Parlano studenti e ricercatori atipici.
Via le leggi che precarizzano, inclusa la «riforma» Moratti.

Universitari uniti contro la legge 30.

Antonio Sciotto, il Manifesto del 6/7/2006

 

Anche il mondo degli universitari, fatto di studenti e ricercatori precari, si prepara all'assemblea «Stop precarietà ora» dell'8 luglio a Roma. D'accordo con l'abrogazione della legge 30, della Bossi-Fini e della «contro-riforma» Moratti, serie di norme contro cui sono scesi in piazza l'anno scorso, accanto ai ricercatori. Un mondo variegatissimo quello universitario, fatto di 1.700.000 studenti e un vastissimo esercito di lavoratori precari: 55 mila «a contratto» secondo le più disparate tipologie (collaborazioni, assegni, in «affitto» ad enti di ricerca) e 25 mila dottorandi. A fronte di circa 50 mila docenti garantiti (20 mila ricercatori, di fascia più bassa, e 30 mila tra associati e ordinari, la fascia golden).

Una piramide che vede solo al vertice gli iper-tutelati - anche detti «baroni» - e che per il momento nessuna riforma è riuscita a scalfire. In particolare, gli studenti si scagliano contro la riforma 270 del 2004 - varata da Letizia Moratti senza alcuna forma di concertazione - e chiedono di abrogarla, ma non sono per nulla soddisfatti del precedente intervento legislativo, quello del governo di centrosinistra, la legge 509 del 1999: «Attualmente ci ritroviamo con tre ordinamenti universitari che convivono - spiega Daniele Giordano, dell'Unione degli studenti Udu - e l'attuale governo dovrebbe avere il coraggio di affrontare sia la riforma Moratti, abrogandola, ma anche la 509 e il sistema precedente. Riconsiderando tutto con le parti in causa, gli studenti, i docenti, i ricercatori. Al contrario, il ministro Mussi ha annunciato di voler procedere, già da settembre, al varo delle nuove classi di laurea. Noi diciamo: non abbiamo fretta, ripensiamo insieme il sistema, e soprattutto non ricalchiamo, seppure migliorandola, una riforma come quella del ministro Moratti che ha precarizzato i lavoratori e peggiorato la qualità dei corsi, parcellizzando i crediti senza criterio».
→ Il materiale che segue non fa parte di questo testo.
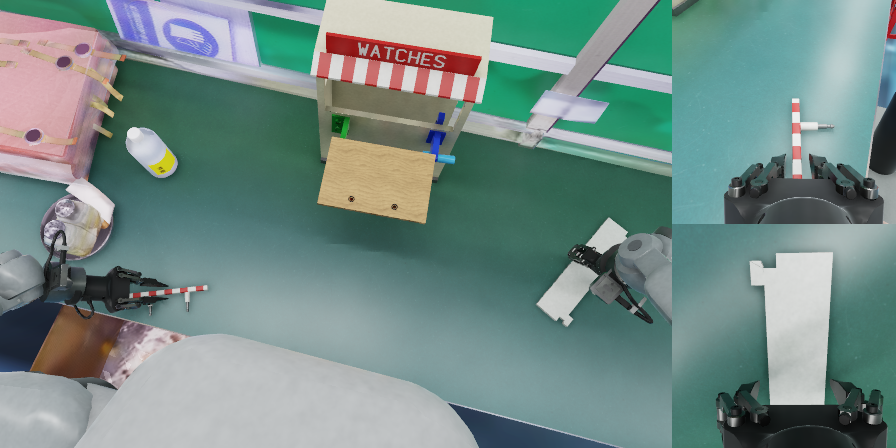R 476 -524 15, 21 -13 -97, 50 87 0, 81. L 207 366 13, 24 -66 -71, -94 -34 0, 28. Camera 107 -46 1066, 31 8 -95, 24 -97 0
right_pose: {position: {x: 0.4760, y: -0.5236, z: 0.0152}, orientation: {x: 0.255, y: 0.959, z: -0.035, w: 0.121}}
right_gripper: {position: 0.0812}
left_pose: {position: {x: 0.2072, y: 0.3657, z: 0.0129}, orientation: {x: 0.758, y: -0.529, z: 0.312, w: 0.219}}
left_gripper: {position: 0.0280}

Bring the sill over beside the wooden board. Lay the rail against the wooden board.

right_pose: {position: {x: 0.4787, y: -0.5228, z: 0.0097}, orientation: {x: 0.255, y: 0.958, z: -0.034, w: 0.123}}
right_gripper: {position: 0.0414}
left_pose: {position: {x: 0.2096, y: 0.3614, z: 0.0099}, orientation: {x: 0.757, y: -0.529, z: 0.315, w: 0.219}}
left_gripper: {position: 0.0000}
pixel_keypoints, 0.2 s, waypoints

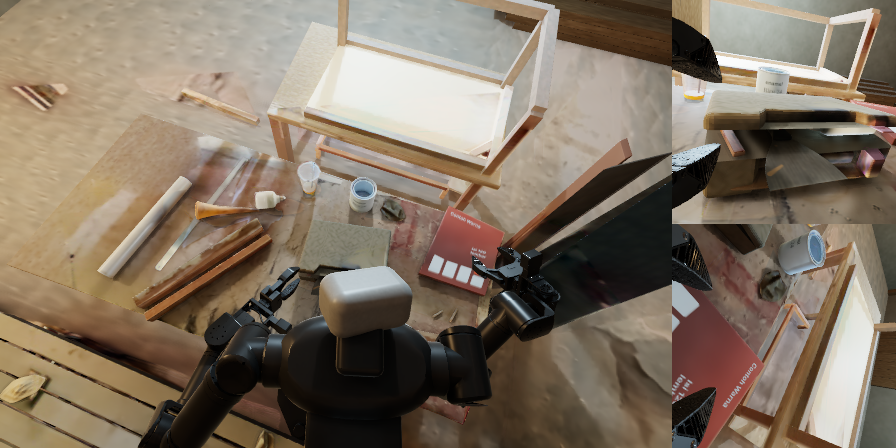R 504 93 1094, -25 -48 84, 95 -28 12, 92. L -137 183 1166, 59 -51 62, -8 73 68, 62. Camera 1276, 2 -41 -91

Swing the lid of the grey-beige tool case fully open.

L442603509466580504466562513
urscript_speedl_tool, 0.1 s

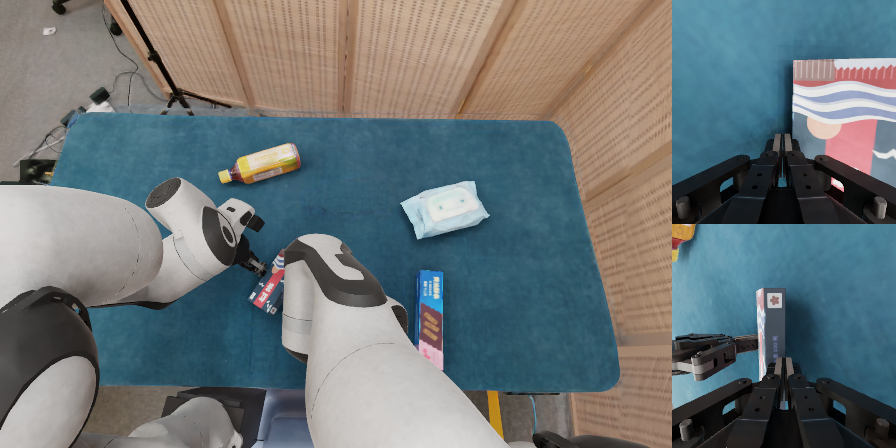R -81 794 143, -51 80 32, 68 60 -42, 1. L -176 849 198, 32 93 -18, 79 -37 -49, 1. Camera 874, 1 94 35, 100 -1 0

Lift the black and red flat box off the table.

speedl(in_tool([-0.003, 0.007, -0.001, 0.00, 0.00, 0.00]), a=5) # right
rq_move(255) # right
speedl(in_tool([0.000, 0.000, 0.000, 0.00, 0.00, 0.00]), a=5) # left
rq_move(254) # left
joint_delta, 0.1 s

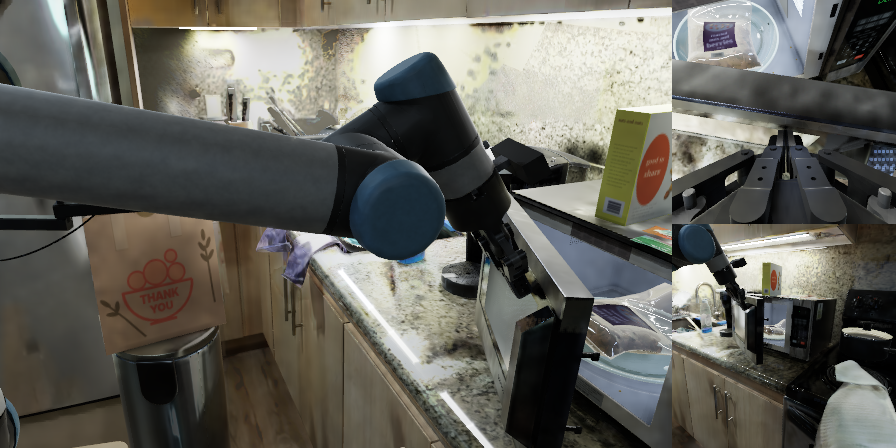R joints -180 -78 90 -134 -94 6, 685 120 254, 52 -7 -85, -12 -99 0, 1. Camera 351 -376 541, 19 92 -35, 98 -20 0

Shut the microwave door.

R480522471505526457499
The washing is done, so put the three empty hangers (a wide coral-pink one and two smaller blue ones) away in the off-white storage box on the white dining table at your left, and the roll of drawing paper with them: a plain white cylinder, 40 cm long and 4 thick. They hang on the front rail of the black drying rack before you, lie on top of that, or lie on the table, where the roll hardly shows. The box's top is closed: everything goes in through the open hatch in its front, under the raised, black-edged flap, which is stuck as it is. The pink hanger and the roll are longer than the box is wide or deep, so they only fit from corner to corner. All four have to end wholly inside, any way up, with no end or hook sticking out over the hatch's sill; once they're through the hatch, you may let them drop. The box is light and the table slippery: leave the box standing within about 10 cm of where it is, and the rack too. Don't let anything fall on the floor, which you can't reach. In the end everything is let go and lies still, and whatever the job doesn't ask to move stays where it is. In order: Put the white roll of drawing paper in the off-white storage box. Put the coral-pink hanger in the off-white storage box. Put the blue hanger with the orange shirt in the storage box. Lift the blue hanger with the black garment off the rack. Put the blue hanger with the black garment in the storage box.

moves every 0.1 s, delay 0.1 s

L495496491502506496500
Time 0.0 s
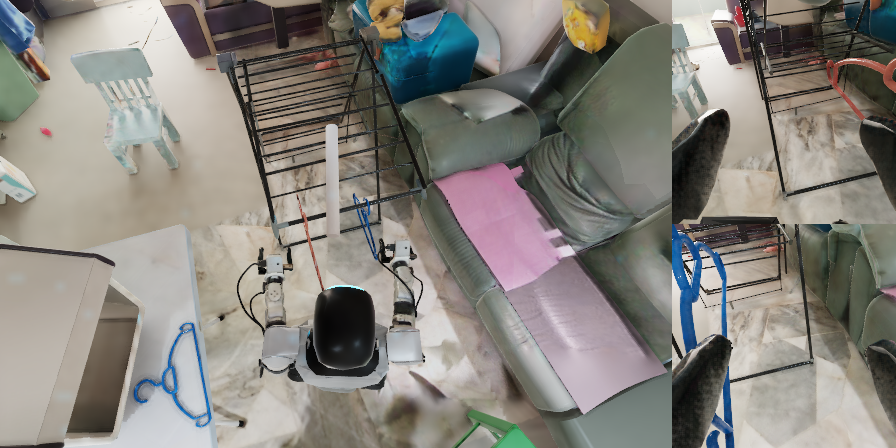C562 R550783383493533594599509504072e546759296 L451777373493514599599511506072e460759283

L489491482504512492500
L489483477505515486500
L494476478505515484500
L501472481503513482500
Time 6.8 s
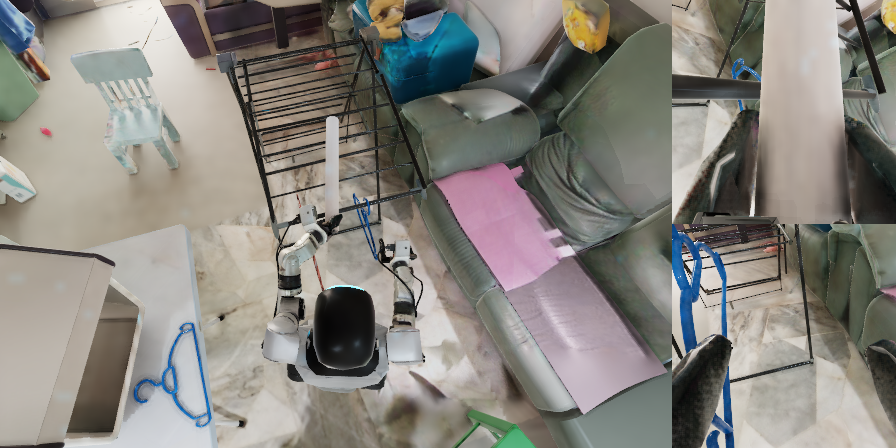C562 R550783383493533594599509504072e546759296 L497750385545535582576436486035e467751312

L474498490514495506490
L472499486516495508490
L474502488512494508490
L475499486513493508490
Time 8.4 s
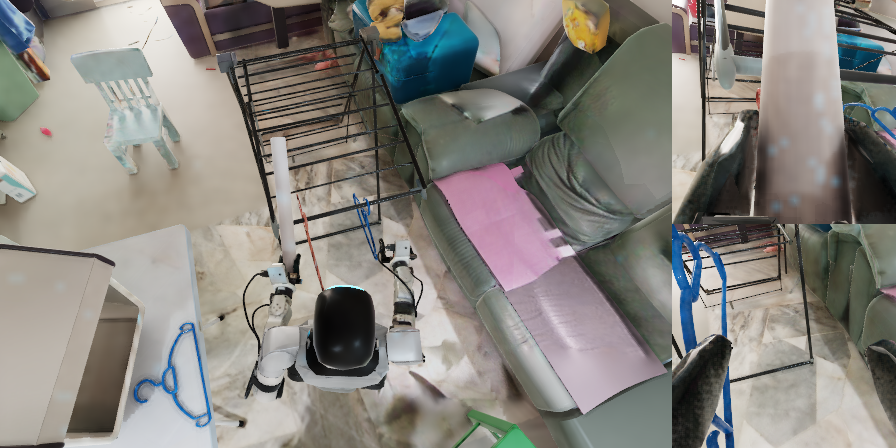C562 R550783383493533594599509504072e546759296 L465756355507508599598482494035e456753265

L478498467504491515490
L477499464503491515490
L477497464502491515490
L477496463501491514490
Gli studenti attaccano anche la legge 30, che li tocca da vicino per almeno due motivi. Intanto perché sono futuri lavoratori, e poi per il fatto che già oggi il 56% degli universitari (indagine Almalaurea) deve fare un lavoretto, dal facchinaggio al call center, dalle fotocopie al ristorante - spessissimo in nero o precario - per mantenersi agli studi. «Gli studenti, come in Francia, dovrebbero essere dotati di uno statuto, che ne garantisca l'autonomia economica e diritti sindacali - conclude Giordano - All'estero hai la casa, la mensa, i trasporti assicurati o molto favoriti. Qui in Italia non c'è nulla: pensiamo a un reddito, in forma di denaro o di servizi non importa, che garantisca questa autonomia. E poi vogliamo più diritti nel trattare con i docenti: finora hanno il controllo totale su tutto il sistema».
Agguerriti sono anche i ricercatori precari. Andrea Capocci fa parte della Rete nazionale ricercatori precari: lavora come fisico all'Università di Roma, ma ha firmato il contratto con un ente di ricerca esterno. L'esternalizzazione è utilizzatissima, permette alla stessa persona di stare magari per dieci anni nello stesso posto, ma cambiando ente di appalto, tipo di contratto, compenso, sistema contributivo. Per il momento Andrea è collaboratore a progetto: «Siamo per l'abrogazione della legge 30 e della riforma Moratti: quest'ultima ha precarizzato il lavoro di ricercatore, sancendo che potrà avere il tempo indeterminato solo il professore di serie A, l'ordinario. Chiediamo un investimento maggiore nell'università, in modo da stabilizzare i 55 mila precari in attesa da anni: non bastano semplici sanatorie, né il normale turn over. Si parla infatti di circa diecimila uscite nei prossimi anni, ben poca cosa». All'assemblea «Stop precarietà ora» la Rete dei ricercatori chiede maggiore coinvolgimento ai sindacati confederali: «Eravamo in centomila con gli studenti a protestare contro la riforma Moratti, ma i sindacati hanno fatto un sit in separato. Non è possibile continuare così: non possiamo litigare su questioni ideologiche quando la precarietà riguarda tutti. Nel nostro settore, senza negare l'importanza del tempo indeterminato per tutti, cerchiamo di venire incontro a chi chiede continuità di reddito, perché spesso il nostro è un lavoro intermittente per sua natura. Si possono estendere i diritti per tutti».